大通りを渡るときに右を見たけど人影はなく、
それ以前に、向こうの路地から大通りへ出ても、横断歩道がないのだから渡れるはずもない。
それでももしかしてと、大通りを渡ってひとつめの路地を横切るときに、勇気を振り絞って右を見てみた。
誰も居なかった。
その後の路地を横切るときも、誰も見えなかった。

当たり前だよなーと落ち着きを取り戻して歩き続け、
この路地を曲がればさぁもうすぐ家だと、いつものところで右へ曲がった。
奥の路地から、白い傘を差した人が出てきた。
え?って思ったときには、白い傘を差した人は路地を曲がってこちらへ歩いてきた。

鳥肌がたった。

やばって思ったときには、もう元きた道を走ってた。
見られないように全力で走って、ひとつ前の路地を曲がった。
なのに、曲がった路地の奥の道から白い傘をさした人が歩いてきた。
道の真ん中まで出てきて、その体勢のまま不自然な感じでグルンッとこちらに向き直って、歩を進めてきた。
寝静まって真っ暗な住宅街のど真ん中で、道が交差する付近には街灯があるものだから、
白い傘と白い服はものすごくはっきり目に映った。
深夜だっていうのに大声が出た。

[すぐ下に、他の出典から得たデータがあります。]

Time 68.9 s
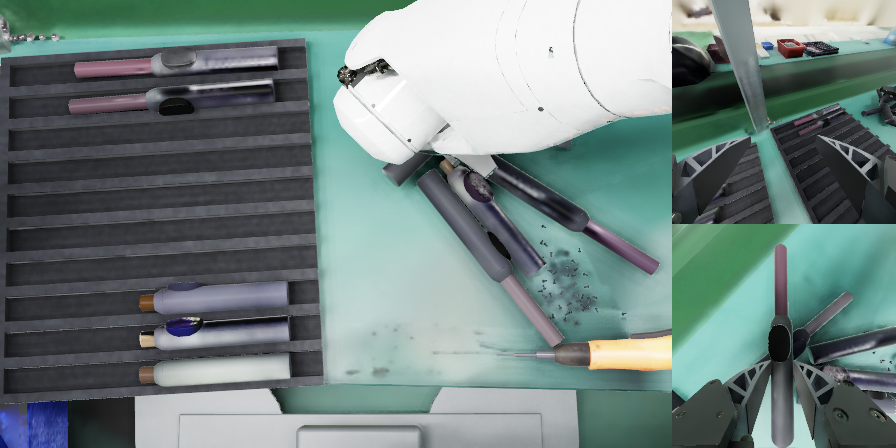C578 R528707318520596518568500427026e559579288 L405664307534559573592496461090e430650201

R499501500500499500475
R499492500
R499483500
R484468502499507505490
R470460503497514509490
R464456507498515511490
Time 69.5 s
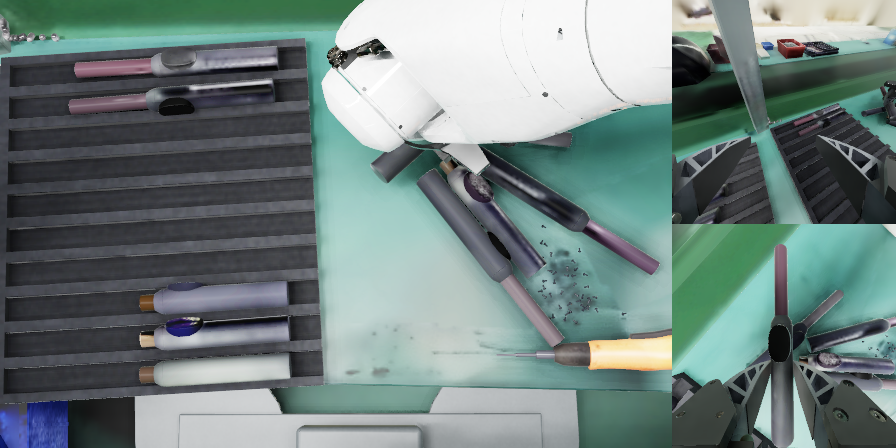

うわぁああ!って感じの。
持ってた傘もコンビニの袋も放り投げて、一目散にその場から走った。

走りながら友人に電話をかけて、寝てるところ起こして、「今から行くから家に入れてくれ」とお願いした。
数時間前に送ったばかりだっていうのに友人はOKしてくれて、助かったと急いで走って向かったのだけれど、

大通りを越えて、コンビニを過ぎ、道路を横断して曲がろうとした先で、
白い傘を差した人が立っているのが見えた。
もうこの時には、何で?としか考えられなくて、曲がるのをやめてそのまま次の路地を目指したんだけど、
そこでも白い傘を差した人が奥の路地から出てきた。
もう嫌だと思いながら道を先に進んでいると、携帯が鳴った。
けれどおかしなことに、着信ではなく不在着信の表示。しかも3件。
時間を確認するともう4時を回っていて、
自分の中での時間はまだ10分程度だと思っていたのに、既に1時間近く経っていた
町から出ていないし、それ以前に、曲がれないからこの通りを抜けていないのに。
住んでるはずの町が知らない町のようで、すごく怖くなった。